The St Brice’s Day Massacre

King Æthelred ordered the massacre of Danes in England on November 13th, 1002.

Æthelred
Æthelred

Why St Brice became so popular in Anglo-Saxon England is a mystery. A Gaulish cleric of the fourth century, he succeeded St Martin as Bishop of Tours and behaved so badly that he was driven out of his diocese, but he changed his ways and was greatly revered by the time he died in 444. Little memory of him survives today, except for the massacre ordered on his festival day by King Ethelred of England.

Æthelred the Unready, or the Ill-Advised, had been king since the age of twelve in 978, after his step-brother had been murdered at Corfe on the orders of Æthelred's mother. The pretence that all the leading magnates and churchmen of England had preferred Ethelred to his brother failed to convince and the administration soon had to struggle with fresh waves of attacks by Vikings, who found England temptingly weak. Normandy, ruled by descendants of Norsemen, provided them with handy harbours and they established a base on the Isle of Wight. Sometimes there was fierce English resistance. In 991 Ealdorman Brihtnoth was killed at the famous battle of Maldon in Essex by a Viking host under Olaf Tryggvason, a Norwegian who returned to plunder the north-east in 993. The next year, he and Swein Forkbeard, the Danish king, attacked London together unsuccessfully. Olaf turned to harry the south-east, but Æthelred succeeded in buying him off. The men of Devon stood firm in 998. More often, however, English generals and officials seem to have been incompetent or irresolute.

Unlike his predecessors, Æthelred seldom led troops in battle himself and his regime was unable to find an effective military leader. He strengthened the English navy. He paid Danegeld. He made an agreement with Duke Richard of Normandy that neither would shelter the other's enemies. In the spring of 1002 he married Emma, Duke Richard's daughter and a formidable person in her own right, to cement the alliance.

Perhaps encouraged by the Norman connection, Æthelred gave the order for the slaughter of 'all the Danish men who were among the English race' on St Brice's Day because they meant to kill him and his advisers and take over the kingdom. Danes had been settled in numbers in the Danelaw in England for a hundred years and more, and it would hardly have been possible to murder them. Maybe the decree applied only to more recent arrivals, but whether the government was capable of organising a mass killing effectively is in considerable doubt. How many were actually massacred is uncertain.
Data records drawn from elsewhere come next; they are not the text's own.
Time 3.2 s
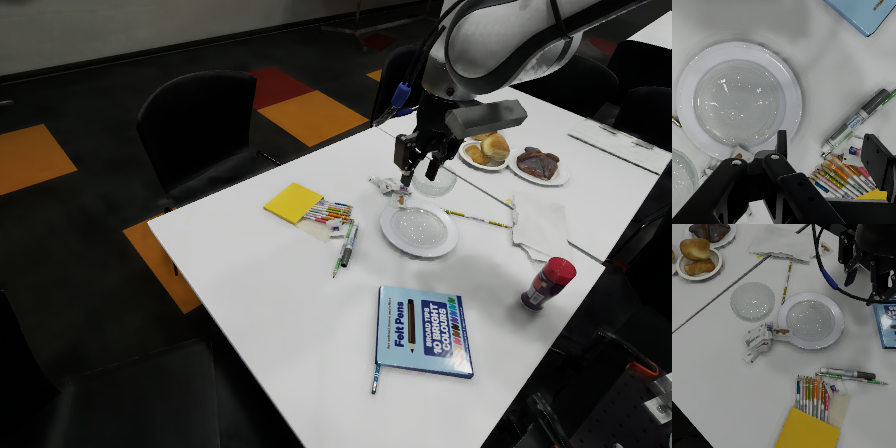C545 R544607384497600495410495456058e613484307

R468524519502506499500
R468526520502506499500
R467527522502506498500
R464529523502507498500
Certainly some Danes were killed, and not only men. In Oxford threatened Danish families broke into St Frideswide's church for sanctuary and resisted the local people's efforts to evict them. The local people then burned the place down and the Danes were presumably burned alive with it. This is mentioned in a charter Æthelred issued to St Frideswide's in 1004, in which he recalled his order for 'a just extermination' of all the Danes in England, who had 'sprouted like a cockle amongst the wheat'. His decree had been issued, he claimed, on the advice of all his leading men and magnates.

One of those killed at Oxford, apparently, was Gunnhild, the sister of Swein Forkbeard, which inevitably sharpened the latter’s hostility. The following summer he sacked Exeter which, significantly perhaps, Æthelred had bestowed on Emma. Swein went on to harry Wessex and destroy Wilton. The Viking assaults intensified and a royal charter of 1004 spoke of 'the anger of God raging with ever increasing savagery against us.' When Æthelred died in 1016, almost the whole of England was ruled by Swein Forkbeard's son Cnut. The following year he appropriated Emma.